Fig. 1 Study area. (a) Location of the Włocławek Dam Reservoir in Poland. (b) Study sites. |
Characteristics of study habitats.
2.2 Statistical analysis
Due to the highly right-skewed distributions of amphipod densities (skewness ranging from 2.6 to 5.0), to compare amphipod densities among various substrata and seasons, we conducted 2-way Generalized Linear Models (GLM) (gamma distribution, log link function) with sampling date and habitat type as factors. Dependent variables in these analyses were densities (with each data point modified as X+1 to avoid zero values, not handled by the gamma distribution) of identified amphipod taxa: P. robustoides, E. ischnus and D. villosus, as well as juvenile Dikerogammarus spp. (where the species identity was impossible to determine). Nevertheless, due to the very low occurrence of D. haemobaphes adults (just 2 individuals in the entire study, see Results section), it is likely that most of the juvenile Dikerogammarus spp. were in fact D. villosus. Due to the low occurrence of D. haemobaphes, as well as of Ch. curvispinum, we excluded them from the analysis. We further analysed significant effects in the models with pairwise contrasts as post-hoc tests.
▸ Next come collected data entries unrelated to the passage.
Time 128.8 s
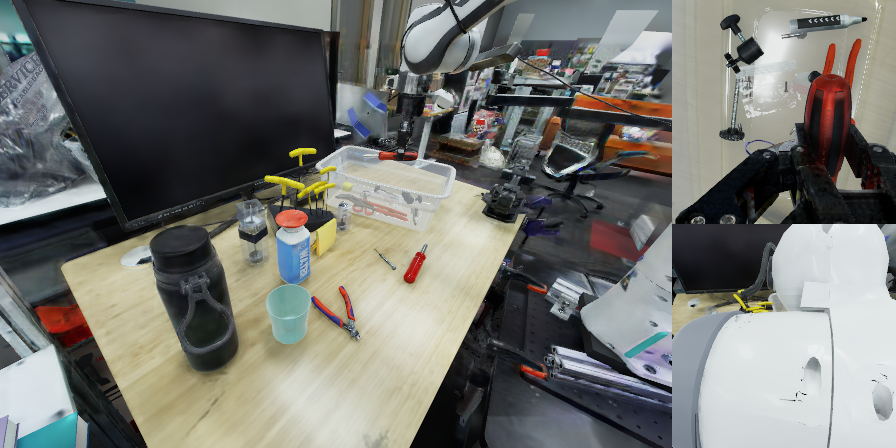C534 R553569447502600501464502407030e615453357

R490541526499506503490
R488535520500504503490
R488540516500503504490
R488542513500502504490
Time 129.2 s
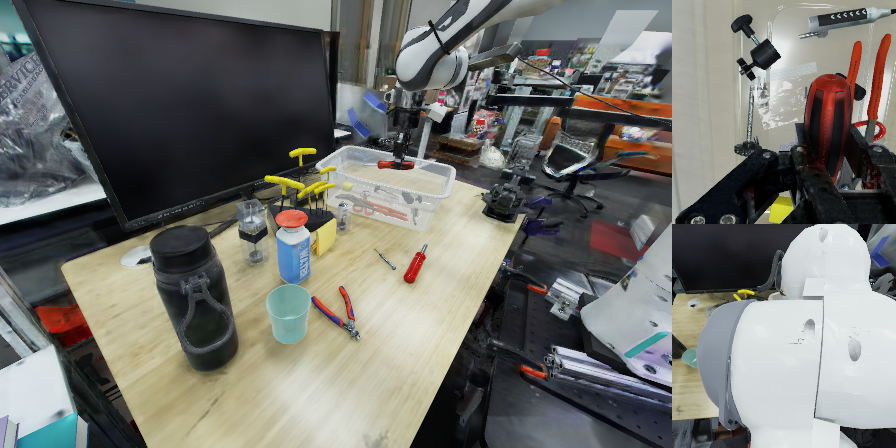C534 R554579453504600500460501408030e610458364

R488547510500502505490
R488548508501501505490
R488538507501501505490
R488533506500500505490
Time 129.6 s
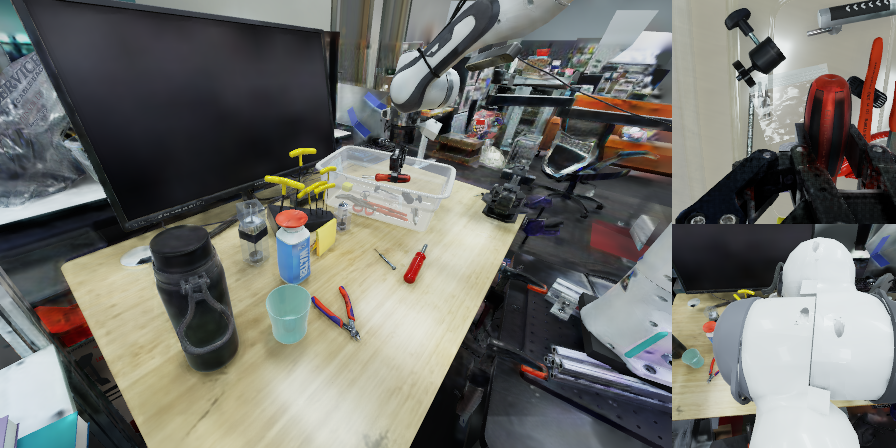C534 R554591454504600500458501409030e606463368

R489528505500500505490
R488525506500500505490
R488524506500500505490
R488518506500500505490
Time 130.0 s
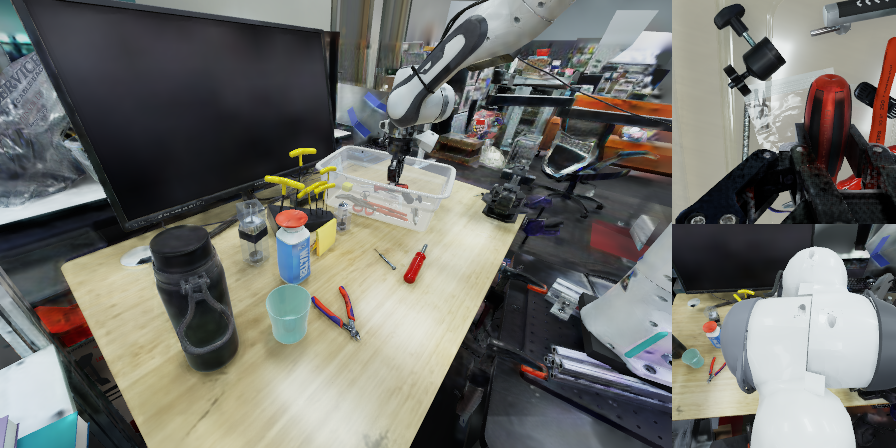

To check the relationships between particular amphipod taxa and other organisms, as well as their habitat associations, we conducted a Correspondence Analysis (CA) with log-transformed densities of the most common groups of macrozoobenthos (i.e. Chironomidae, Oligochaeta, Gastropoda, D. polymorpha, Sphaeriidae) and amphipods: P. robustoides, E. ischnus and D. villosus, as well as juvenile Dikerogammarus spp. For macrozoobenthos, we combined lower taxonomic units (species and genera) to reduce the number of variables. We assumed that omnivorous amphipods would be unlikely to discriminate between particular species as potential food sources. As in the first run of this analysis the stony habitat appeared to distinctly depart from the others, we conducted a second CA, excluding samples collected from stones, to further evaluate more subtle relationships in the remaining habitats, potentially obscured by the strong distinctness of the stony habitat.
We analysed relationships among amphipods and other organisms using GLMs (gamma distribution with log-link function due to the highly right-skewed distribution of the data) with the density of a particular amphipod group (modified as X+1, see above) as a response variable, sampling date as a categorical factor (to control for its effect), and densities of the above mentioned groups of macrozoobenthos and other amphipods as continuous covariates. We conducted separate GLMs for each habitat type (in which a given amphipod group occurred), using sets of taxa occurring in particular habitats. This approach allowed us to check for interspecific relationships independent of their potential preferences for or avoidances of specific habitat types (i.e. within each habitat). Assuming that juveniles are unlikely to affect adults, we did not use their densities as explanatory variables in the analyses of adult individuals, only the other way round.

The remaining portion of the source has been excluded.